The Queen, then Princess Elizabeth, started the war as a schoolgirl but ended it in uniform as a junior commander with the Auxiliary Territorial Service.

“At the start, the outlook seemed bleak, the end distant, the outcome uncertain,” the Queen said in her message, sitting next to a photograph of her father in Windsor Castle.

“But we kept faith that the cause was right – and this belief, as my father noted in his broadcast, carried us through.

“Never give up, never despair – that was the message of VE Day.

“I vividly remember the jubilant scenes my sister and I witnessed with our parents and Winston Churchill from the balcony of Buckingham Palace.

“The sense of joy in the crowds who gathered outside and across the country was profound, though while we celebrated the victory in Europe, we knew there would be further sacrifice.”

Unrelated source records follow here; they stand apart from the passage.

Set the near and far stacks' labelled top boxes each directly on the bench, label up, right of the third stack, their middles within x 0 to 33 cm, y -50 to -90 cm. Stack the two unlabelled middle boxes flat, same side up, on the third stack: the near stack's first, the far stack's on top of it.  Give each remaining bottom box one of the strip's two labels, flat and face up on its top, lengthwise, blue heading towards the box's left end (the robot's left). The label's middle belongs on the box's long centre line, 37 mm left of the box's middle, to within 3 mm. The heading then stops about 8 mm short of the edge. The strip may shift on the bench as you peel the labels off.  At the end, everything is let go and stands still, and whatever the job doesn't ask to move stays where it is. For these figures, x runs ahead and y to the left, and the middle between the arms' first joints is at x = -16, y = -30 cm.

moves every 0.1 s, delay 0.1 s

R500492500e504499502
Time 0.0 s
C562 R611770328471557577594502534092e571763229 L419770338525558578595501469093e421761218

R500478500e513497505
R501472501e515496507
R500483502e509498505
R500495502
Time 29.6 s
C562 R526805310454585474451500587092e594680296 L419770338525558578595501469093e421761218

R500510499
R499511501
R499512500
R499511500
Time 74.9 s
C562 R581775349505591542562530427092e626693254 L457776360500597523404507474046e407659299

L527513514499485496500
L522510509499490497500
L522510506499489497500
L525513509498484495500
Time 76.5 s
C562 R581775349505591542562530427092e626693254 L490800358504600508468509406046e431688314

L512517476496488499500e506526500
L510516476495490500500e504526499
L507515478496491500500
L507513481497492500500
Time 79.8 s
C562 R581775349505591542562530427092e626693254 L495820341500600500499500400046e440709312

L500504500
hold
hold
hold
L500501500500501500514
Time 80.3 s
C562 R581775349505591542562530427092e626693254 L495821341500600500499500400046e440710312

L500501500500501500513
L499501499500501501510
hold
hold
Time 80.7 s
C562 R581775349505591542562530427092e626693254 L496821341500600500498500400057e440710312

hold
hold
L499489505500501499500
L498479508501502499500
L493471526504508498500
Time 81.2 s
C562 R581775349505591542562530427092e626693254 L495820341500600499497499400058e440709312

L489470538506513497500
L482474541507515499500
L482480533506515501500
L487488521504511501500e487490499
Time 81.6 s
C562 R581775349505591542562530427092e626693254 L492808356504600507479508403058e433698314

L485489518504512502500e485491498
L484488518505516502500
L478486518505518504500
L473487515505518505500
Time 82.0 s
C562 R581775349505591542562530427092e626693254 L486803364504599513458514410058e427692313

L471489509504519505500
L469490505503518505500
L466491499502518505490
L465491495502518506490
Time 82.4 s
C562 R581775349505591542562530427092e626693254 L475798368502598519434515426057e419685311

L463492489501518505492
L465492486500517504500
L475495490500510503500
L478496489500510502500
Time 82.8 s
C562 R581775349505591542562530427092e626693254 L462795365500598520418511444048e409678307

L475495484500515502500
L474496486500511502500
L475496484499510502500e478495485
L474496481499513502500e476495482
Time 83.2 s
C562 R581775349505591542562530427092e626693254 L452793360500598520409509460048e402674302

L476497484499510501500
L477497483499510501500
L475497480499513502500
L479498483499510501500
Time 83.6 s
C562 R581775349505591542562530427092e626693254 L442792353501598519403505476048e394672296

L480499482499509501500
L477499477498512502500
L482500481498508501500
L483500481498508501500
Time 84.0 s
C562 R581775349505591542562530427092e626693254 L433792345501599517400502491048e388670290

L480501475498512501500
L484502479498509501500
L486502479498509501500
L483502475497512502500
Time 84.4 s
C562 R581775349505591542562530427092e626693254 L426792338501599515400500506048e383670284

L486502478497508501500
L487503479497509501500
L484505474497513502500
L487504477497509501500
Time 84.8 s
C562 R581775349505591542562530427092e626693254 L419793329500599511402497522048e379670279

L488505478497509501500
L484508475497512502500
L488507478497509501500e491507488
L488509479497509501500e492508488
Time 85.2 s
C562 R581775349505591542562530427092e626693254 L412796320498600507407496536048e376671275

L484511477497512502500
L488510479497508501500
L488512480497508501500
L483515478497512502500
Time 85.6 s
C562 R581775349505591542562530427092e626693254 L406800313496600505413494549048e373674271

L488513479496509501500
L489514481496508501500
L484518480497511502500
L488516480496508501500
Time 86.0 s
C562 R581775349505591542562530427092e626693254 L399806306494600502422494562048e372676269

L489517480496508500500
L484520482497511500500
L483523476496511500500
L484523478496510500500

Black-and-white footage was shown of the famous Buckingham Palace balcony moment when the Queen, her family and Sir Winston acknowledged the crowds.

“Many people laid down their lives in that terrible conflict,” the Queen said. “They fought so we could live in peace, at home and abroad. They died so we could live as free people in a world of free nations.”

She continued: “Today it may seem hard that we cannot mark this special anniversary as we would wish. Instead we remember from our homes and our doorsteps.

“But our streets are not empty; they are filled with the love and the care that we have for each other.”

After the broadcast, the nation was invited to open doors and windows and take part in sing-a-long of Dame Vera Lynn’s wartime anthem “We’ll Meet Again”.

It was the Queen’s second televised address during the coronavirus outbreak, following her speech to the country on 5 April.